Indo US alliance will not work to the benefit of India in the long run. All of US’s non European alliances have produced negative consequences for the latter. The NICS, i.e., South Korea and Taiwan, plus Egypt, Mexico, Pakistan, and Philippines are some of the example of non-European post war US allies who did not benefit in the long run from their alliance with the US.
India for its part is happy to see the US mitigate, through WOT, the danger Delhi faces in the shape of Pakistan, a hostile country with nukes through which all of India’s energy supply from the Central Asia and the Gulf region transits. Pakistan continues to appease India bilaterally, in the hope that hostilities will give way to trade. This will not do because WOT has destroyed Pakistan’s political power vis-a-vis India.
Only a rigorous multilateral political approach, in collaboration with BRICs, will get each Middle Eastern country out of WOT engineered shackles. The significant economies of South America and Africa are also important components of the bridge the newly emergent economies must build to wage a concerted diplomatic struggle against WOT. The Muslim states, being the first target of WOT, must produce the first collective voice of reason in this regard. Constructive reasoning is likely to get international reception. First, the Middle Eastern civilization must have articulate and smart leadership that can handle subversive warfare domestically and a changing world internationally.

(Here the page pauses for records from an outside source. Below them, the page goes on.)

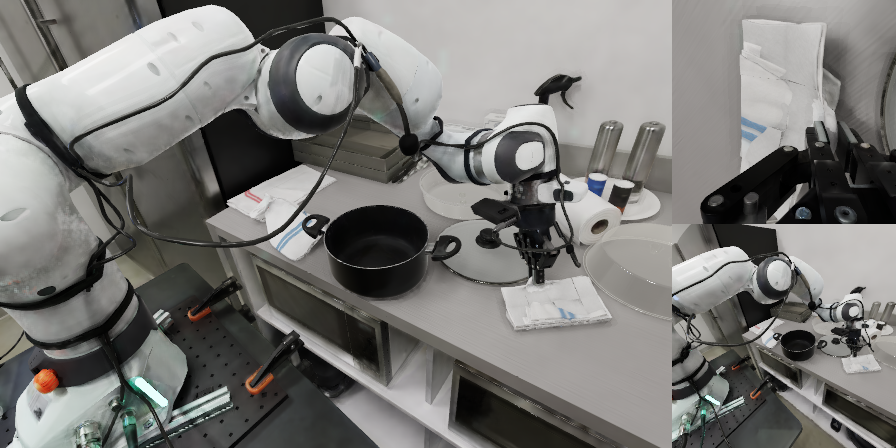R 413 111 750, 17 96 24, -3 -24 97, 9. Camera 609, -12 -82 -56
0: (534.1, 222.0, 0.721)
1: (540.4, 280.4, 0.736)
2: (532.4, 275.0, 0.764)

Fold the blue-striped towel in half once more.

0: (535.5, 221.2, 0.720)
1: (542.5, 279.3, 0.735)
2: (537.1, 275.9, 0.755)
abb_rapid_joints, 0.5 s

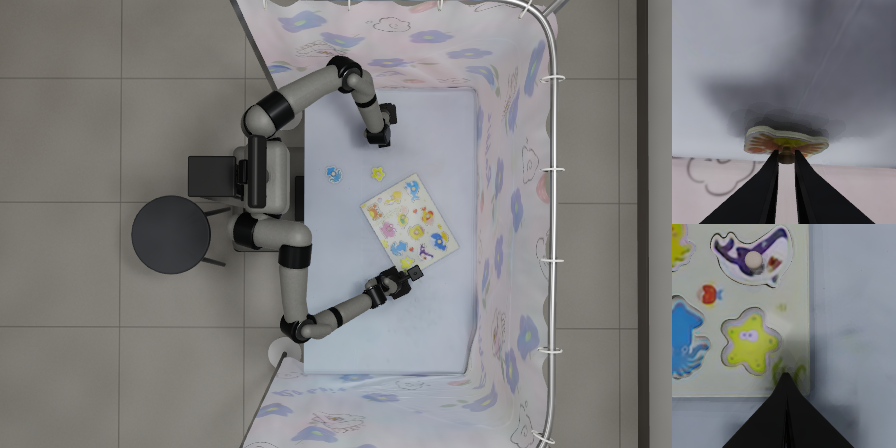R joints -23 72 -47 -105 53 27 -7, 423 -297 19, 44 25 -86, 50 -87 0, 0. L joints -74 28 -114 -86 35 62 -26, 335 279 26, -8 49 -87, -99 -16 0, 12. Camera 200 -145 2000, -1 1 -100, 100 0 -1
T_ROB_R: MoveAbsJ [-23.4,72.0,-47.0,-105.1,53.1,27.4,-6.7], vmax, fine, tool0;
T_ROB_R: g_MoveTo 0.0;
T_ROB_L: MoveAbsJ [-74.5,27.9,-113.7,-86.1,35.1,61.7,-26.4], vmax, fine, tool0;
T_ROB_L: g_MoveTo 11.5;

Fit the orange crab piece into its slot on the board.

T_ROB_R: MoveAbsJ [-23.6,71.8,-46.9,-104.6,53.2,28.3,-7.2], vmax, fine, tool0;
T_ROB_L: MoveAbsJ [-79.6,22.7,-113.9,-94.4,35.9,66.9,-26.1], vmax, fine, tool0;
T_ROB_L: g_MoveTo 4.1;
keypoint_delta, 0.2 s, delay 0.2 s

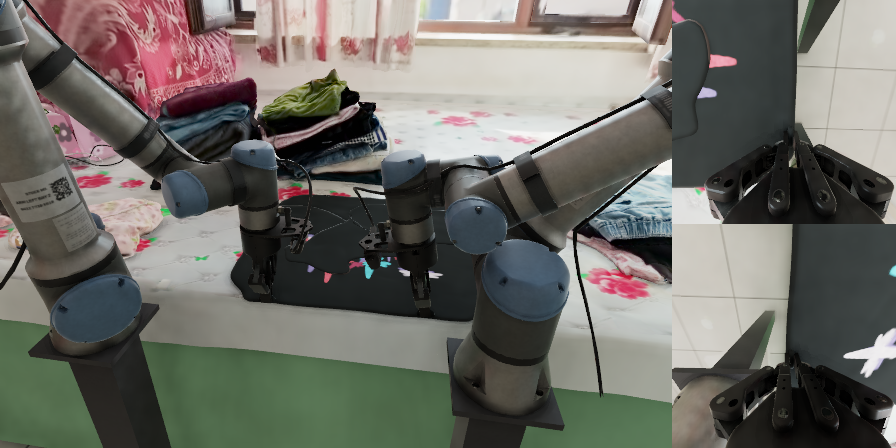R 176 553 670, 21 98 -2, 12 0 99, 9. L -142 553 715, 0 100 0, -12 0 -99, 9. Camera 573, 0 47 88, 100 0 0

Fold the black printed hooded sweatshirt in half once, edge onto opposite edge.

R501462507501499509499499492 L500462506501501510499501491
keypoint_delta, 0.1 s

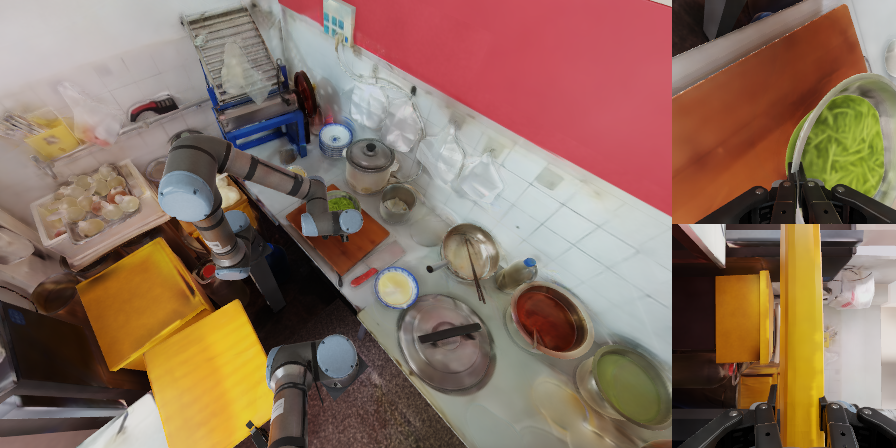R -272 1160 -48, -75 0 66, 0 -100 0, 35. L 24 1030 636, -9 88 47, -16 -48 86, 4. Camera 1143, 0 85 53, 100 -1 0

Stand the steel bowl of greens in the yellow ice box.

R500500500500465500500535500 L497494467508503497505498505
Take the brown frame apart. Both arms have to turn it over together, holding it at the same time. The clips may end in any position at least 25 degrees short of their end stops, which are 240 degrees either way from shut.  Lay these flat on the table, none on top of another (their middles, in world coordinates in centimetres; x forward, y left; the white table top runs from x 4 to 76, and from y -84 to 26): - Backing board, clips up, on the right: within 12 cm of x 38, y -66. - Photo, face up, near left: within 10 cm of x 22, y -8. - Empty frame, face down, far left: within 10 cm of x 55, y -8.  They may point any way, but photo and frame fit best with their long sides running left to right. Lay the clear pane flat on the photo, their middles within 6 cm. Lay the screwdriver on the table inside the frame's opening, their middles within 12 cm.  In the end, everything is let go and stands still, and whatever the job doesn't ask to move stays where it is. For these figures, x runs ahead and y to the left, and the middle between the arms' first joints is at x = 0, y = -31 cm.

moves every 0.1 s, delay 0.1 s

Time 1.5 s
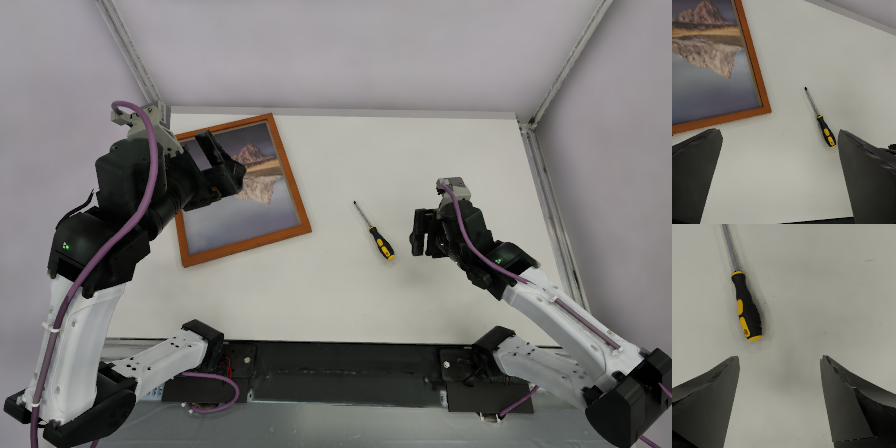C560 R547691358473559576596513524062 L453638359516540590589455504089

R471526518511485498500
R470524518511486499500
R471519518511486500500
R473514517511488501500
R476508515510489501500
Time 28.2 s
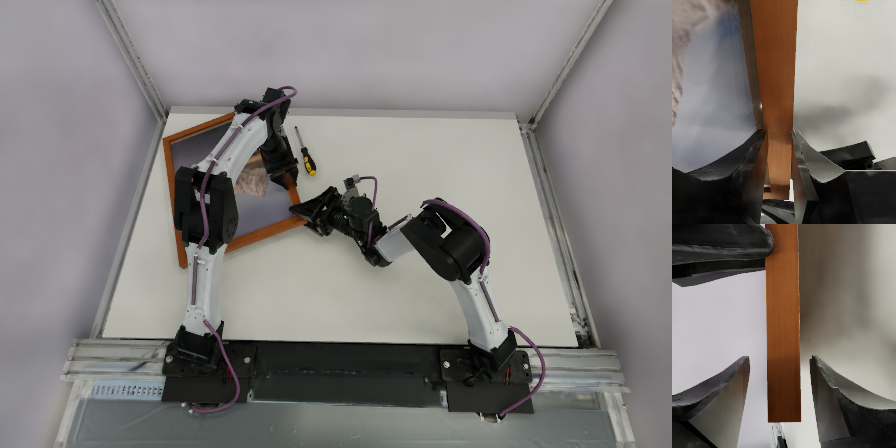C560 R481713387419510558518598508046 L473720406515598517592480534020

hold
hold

WOT is not a war against Islam. Those who think so delude themselves into thinking their religion is of importance to the outsiders. The Muslim countries are WOT’s first target because they are the weakest link in the chain of emerging Trans Asian and southern boom. WOT is destroying the potentially robust Central Asian, South Asian, South West Asian and North African markets for the BRIC economies. Had WOT not interrupted the economic potential of the region, Growth in BRICs would not have been held hostage to the fate of the Euro-American economies.